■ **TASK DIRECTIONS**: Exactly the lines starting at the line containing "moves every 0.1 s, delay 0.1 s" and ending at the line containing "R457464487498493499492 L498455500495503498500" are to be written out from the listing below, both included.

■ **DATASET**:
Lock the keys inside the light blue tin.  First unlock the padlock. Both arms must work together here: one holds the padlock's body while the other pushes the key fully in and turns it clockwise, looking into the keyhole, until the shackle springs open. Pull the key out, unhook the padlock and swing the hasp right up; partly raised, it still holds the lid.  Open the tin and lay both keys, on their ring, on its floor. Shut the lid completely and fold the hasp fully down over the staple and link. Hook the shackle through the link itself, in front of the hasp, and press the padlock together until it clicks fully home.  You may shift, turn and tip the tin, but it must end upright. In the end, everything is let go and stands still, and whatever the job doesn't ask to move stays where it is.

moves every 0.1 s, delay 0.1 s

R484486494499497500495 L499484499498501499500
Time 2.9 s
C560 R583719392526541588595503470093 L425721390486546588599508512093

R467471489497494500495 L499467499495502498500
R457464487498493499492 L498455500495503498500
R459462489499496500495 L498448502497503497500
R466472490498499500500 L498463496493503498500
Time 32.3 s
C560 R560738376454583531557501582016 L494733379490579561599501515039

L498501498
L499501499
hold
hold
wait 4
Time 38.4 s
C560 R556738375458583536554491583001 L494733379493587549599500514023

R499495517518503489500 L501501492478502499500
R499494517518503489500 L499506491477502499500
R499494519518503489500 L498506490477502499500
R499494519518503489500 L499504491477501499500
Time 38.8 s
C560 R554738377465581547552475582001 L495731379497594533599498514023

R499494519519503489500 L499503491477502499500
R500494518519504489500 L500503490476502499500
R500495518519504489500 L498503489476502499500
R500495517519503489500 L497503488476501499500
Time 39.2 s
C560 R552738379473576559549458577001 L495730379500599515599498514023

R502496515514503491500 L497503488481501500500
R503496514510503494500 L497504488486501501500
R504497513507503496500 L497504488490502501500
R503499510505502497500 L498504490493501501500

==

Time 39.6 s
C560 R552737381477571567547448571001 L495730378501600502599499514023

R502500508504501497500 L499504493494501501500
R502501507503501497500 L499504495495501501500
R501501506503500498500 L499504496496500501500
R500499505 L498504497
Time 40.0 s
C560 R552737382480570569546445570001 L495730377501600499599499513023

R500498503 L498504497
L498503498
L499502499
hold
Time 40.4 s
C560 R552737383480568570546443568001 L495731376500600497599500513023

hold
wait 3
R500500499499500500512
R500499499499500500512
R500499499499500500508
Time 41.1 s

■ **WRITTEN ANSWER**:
moves every 0.1 s, delay 0.1 s

R484486494499497500495 L499484499498501499500
Time 2.9 s
C560 R583719392526541588595503470093 L425721390486546588599508512093

R467471489497494500495 L499467499495502498500
R457464487498493499492 L498455500495503498500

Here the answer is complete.